What humans do to put a check on climate change might determine whether there will be more or fewer dust plumes in the future, and whether they’ll be thicker or sparser.

“It does look like there’s been an increase in dustiness over the 20th century,” says Natalie Mahowald, a climate scientist at Cornell University. About half of the increase, she says, is probably because of climate change; the other half is likely influenced by how land use in the Sahara has changed, as agricultural and human pressures have increased.

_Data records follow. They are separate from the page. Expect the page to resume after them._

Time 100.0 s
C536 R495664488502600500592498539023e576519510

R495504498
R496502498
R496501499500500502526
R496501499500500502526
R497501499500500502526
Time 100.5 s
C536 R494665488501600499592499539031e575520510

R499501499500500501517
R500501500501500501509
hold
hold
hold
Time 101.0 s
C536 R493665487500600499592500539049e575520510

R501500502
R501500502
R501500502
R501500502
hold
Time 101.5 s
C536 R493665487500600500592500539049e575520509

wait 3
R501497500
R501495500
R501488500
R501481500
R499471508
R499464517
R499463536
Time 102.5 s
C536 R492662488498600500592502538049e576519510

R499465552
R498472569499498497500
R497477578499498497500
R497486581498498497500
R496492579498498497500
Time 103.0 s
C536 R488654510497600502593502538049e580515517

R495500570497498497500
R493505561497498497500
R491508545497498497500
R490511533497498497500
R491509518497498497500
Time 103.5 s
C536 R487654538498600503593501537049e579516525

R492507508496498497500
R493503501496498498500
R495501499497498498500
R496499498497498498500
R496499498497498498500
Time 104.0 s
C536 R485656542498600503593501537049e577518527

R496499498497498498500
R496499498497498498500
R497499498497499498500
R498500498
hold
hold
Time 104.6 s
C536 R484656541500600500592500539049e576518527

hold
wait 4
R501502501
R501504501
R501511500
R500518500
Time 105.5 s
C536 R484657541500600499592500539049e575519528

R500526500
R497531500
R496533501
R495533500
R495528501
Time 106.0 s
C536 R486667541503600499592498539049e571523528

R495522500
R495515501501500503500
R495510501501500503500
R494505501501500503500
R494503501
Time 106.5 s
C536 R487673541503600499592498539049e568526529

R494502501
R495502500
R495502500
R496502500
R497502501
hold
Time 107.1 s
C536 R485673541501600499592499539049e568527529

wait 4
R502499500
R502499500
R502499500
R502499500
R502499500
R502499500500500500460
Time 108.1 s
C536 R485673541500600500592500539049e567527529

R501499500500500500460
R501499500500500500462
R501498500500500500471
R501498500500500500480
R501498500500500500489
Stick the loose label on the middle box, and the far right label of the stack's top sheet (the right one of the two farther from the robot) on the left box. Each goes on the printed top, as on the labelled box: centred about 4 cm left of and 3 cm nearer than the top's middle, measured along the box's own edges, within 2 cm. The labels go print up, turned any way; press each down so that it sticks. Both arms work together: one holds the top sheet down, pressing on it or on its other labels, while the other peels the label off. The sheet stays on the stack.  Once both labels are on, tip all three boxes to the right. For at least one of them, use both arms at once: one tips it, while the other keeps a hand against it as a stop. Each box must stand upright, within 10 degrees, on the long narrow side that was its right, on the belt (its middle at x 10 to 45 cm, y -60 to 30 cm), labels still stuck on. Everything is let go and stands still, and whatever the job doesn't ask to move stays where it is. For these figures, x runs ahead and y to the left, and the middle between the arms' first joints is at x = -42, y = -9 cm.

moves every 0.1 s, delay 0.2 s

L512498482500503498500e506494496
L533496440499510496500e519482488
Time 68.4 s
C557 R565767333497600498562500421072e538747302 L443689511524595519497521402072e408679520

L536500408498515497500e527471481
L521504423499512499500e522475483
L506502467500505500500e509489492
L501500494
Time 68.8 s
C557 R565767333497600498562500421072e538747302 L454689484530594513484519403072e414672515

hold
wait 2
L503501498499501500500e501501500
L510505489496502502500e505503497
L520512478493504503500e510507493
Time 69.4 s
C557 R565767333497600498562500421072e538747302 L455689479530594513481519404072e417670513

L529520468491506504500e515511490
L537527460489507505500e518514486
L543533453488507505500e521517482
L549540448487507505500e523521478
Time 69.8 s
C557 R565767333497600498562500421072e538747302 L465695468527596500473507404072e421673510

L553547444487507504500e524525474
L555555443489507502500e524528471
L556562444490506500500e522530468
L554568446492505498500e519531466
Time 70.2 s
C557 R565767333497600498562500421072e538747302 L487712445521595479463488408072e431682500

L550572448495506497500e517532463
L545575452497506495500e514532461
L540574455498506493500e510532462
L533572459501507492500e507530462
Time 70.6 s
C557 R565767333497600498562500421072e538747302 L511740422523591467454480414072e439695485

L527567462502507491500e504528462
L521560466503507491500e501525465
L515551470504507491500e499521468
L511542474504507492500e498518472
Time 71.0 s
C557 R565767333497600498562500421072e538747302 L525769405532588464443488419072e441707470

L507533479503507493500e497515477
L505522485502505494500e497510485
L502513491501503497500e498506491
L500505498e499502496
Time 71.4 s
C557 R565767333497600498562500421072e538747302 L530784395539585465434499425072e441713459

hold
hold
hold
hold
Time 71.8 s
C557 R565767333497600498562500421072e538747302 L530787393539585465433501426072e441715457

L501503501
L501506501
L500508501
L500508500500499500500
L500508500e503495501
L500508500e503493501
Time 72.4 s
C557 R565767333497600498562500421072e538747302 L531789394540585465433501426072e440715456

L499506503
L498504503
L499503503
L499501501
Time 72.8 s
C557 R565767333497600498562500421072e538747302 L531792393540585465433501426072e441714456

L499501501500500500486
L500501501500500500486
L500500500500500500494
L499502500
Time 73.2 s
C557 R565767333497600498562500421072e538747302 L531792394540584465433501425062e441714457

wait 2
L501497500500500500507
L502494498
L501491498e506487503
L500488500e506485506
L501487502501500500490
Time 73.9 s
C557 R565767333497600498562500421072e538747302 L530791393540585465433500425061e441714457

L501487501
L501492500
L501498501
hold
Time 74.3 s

But it’s not entirely clear what effect a dustier future would have on climate writ large, because dust can both warm and cool the planet. When light-coloured dust plumes flow over the ocean, they reflect back the sun’s incoming heat, which the dark ocean surface would otherwise absorb. But when dust collects on otherwise bright surfaces like snow or ice, it does the opposite, sucking up solar heat and hastening ice melt.

Dust also changes the way different types of clouds form. Sometimes dust seeds a bank of reflective clouds that can deflect extra heat—and sometimes it builds clouds that trap warmth near Earth’s surface.

And there are yet more complicated ways that dust can interact with climate. For one, its ability to fertilize photosynthesising organisms is so powerful that under the right conditions, it can spur population explosions that result in carbon dioxide getting pulled out of the atmosphere. Dust’s fertilising force may have driven at least a quarter of the change in atmospheric carbon dioxide that tipped Earth into the last ice age.

”These kinds of events are so powerful,” says Mahowald. “I just find it so remarkable that the atmosphere can transport and transfer—well, really, it’s Earth itself—so far and with such huge effect.”